In particular, in position space, the X-ray structure factors $[F({\bf q})]$ , which are given by

$[F({\bf q}) = \textstyle \int \widehat{\Gamma}({\bf r},{\bf r}) \exp(i{\bf q}\cdot{\bf r}) \,{\rm d}{\bf r} \eqno(4)]$

$[= \textstyle\sum\limits_{i,j}^n {\widehat{P}}_{ij} \int \phi_i^*({\bf r}) \phi_j({\bf r}) \exp(i{\bf q}\cdot{\bf r}) \,{\rm d}{\bf r},\eqno(5)]$

have an operator whose basis-set representation is

$[{\widehat{F}}_{ij}({\bf q}) = \textstyle \int \phi^*_i({\bf r}) \phi_j({\bf r}) \exp(i{\bf q}\cdot{\bf r})\,{\rm d}{\bf r}.\eqno(6)]$

In momentum space, the directional Compton profiles $[J^{\bf u}(q)]$ can be defined through the autocorrelation function $[B({\bf r})]$ (Pattison & Weyrich, 1979 ; Weyrich et al., 1979 ; Benesch et al., 1971 ) as

$[J^{\bf u}(q) = \int {{1}\over{2\pi}} B(t{\bf u}) \exp(-i t q) \,{\rm d}t \eqno(7)]$

$[B({\bf r}) = \textstyle \int \widehat{\Gamma}({\bf r}',{\bf r}+{\bf r}') \,{\rm d}{\bf r}'. \eqno(8)]$

Their operator basis-set representation is therefore

$[{\widehat{J}}_{ij}^{\ \bf u}(q) = \int \int {{1}\over{2\pi}} \phi^*_i({\bf r}') \phi_j(t{\bf u}+{\bf r}') \exp(-i t q)\, {\rm d}t\, {\rm d}{\bf r}' .\eqno(9)]$

From equations (4) and (7)–(8), one can appreciate the complementarity of both expectation values as they, respectively, shed light upon the diagonal and the off-diagonal directions of the 1-RDM

2.3. Constrained least-squares fitting scheme

In the Bayesian sense, the objective is to infer the most probable population matrix $[{\widehat{P}}]$ so that it fits given independent expectation values $[\langle \widehat{O}_\alpha \rangle]$ . In the following, the expectation values $[\langle \widehat{O}_\alpha \rangle]$ are SFs and DCPs data. Supposing the latter follow Gaussian error distributions with standard deviations $[\sigma_\alpha]$ and no a priori knowledge is given on $[{\widehat{P}}]$ , the problem is equivalent to minimizing the so-called $[\chi^2]$ function with respect to the elements of $[{\widehat{P}}]$ (Gillet & Becker, 2004; Sivia & Skilling, 2006 ). It can be summarized in the following optimization program:

$[\matrix{{\rm minimize}\atop{\widehat{P}}& \sum_\alpha {{1}\over{\sigma_\alpha^2}}\left| \langle \widehat{O}_\alpha \rangle - {\rm tr}(\widehat{P}\widehat{O}_\alpha)\right|^2 \cr {\rm subject\ to} & {\rm tr}(\widehat{P}) = N,\hfill\cr \cr &\widehat{P}\succeq 0,\hfill\cr \cr &2I-\widehat{P}\succeq 0\hfill}\eqno(10)]$

where I is the identity matrix and the notation $[A \succeq 0]$ means that A is a symmetric positive semidefinite matrix, i.e. its eigenvalues are non-negative. The last two constraints are mathematically equivalent to the condition that the eigenvalues of $[{\widehat{P}}]$ must lie in [0, 2].

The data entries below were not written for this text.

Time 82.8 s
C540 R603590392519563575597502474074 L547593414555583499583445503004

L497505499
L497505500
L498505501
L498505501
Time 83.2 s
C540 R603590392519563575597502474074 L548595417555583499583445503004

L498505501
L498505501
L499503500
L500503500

The following passage will cast program (10) as a semidefinite optimization program. These steps are quite standard in the field of convex optimization (Boyd & Vandenberghe, 2004). Introducing a new variable t, program (10) is equivalent to

$[\matrix{{\rm minimize}\atop{\widehat{P},t}& t \hfill\cr {\rm subject\ to} & {\rm tr}(\widehat{P}) = N,\hfill\cr\cr &\widehat{P}\succeq 0,\hfill\cr \cr &2I-\widehat{P}\succeq 0,\hfill\cr\cr &t-||\boldDelta_{\sigma}{\bf O}||^2 \ge 0\hfill}\eqno(11)]$

where $[\boldDelta_{\sigma}{\bf O}]$ is a column vector whose elements are [ $[\langle \widehat{O}_\alpha \rangle]$ $[- {\rm tr}\,(\widehat{P}\widehat{O}_\alpha)]$ ]/ $[\sigma_\alpha]$ and $[||\cdot||]$ is the Euclidean norm.

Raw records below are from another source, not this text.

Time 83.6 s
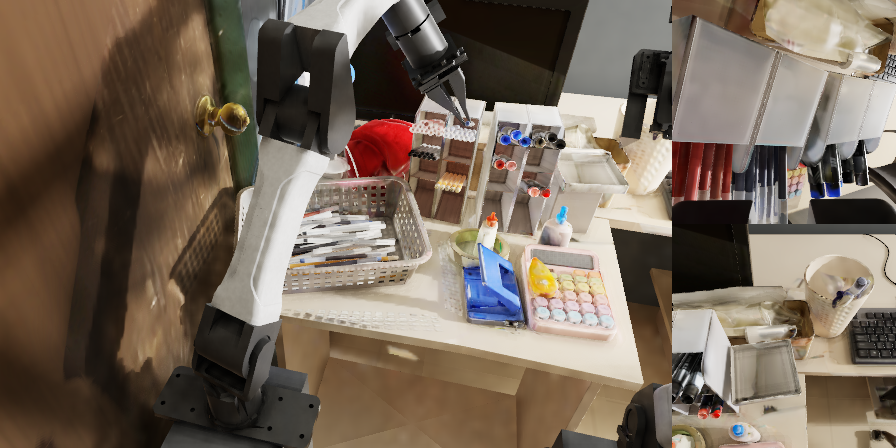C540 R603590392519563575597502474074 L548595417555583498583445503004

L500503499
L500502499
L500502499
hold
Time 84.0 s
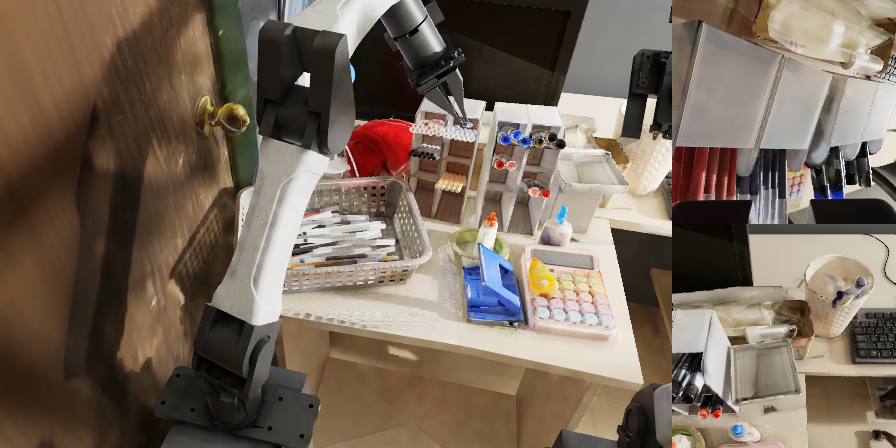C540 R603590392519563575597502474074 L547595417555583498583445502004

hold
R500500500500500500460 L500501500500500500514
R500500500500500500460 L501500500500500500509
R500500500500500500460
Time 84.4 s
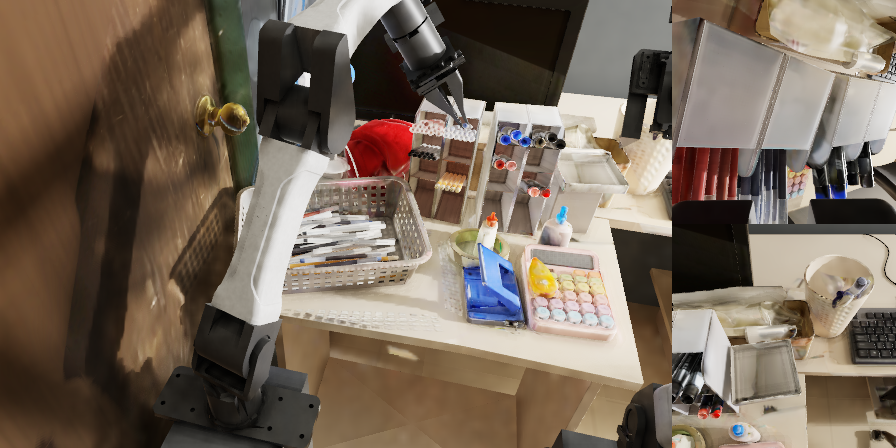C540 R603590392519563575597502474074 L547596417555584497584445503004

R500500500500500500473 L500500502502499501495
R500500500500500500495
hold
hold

Using Schur's complement (Zhang, 2006 ), the last constraint of program (11) can be written as a linear matrix inequality:

$[\left[\matrix{ I & \boldDelta_\sigma {\bf O} \cr (\boldDelta_\sigma {\bf O})^{\rm T} & t }\right] \succeq 0 \eqno(12)]$

where I is the identity matrix of appropriate dimensions. This inequality is indeed linear with respect to $[\widehat{P}]$ as $[\boldDelta_\sigma {\bf O}]$ is a linear function of $[\widehat{P}]$ .

This type of program, where the objective function is linear and the constraints are linear combinations of symmetric matrices that must be positive semidefinite, has been extensively studied and is referred to as the class of semidefinite programming (Vandenberghe & Boyd, 1996). Interior-point algorithms can be used to solve this class of problems and no initial guess is required. Treatment of the two-electron reduced density matrix (2-RDM) by semidefinite programming has already been reported in the context of variational computation of molecules (Mazziotti, 2007 ).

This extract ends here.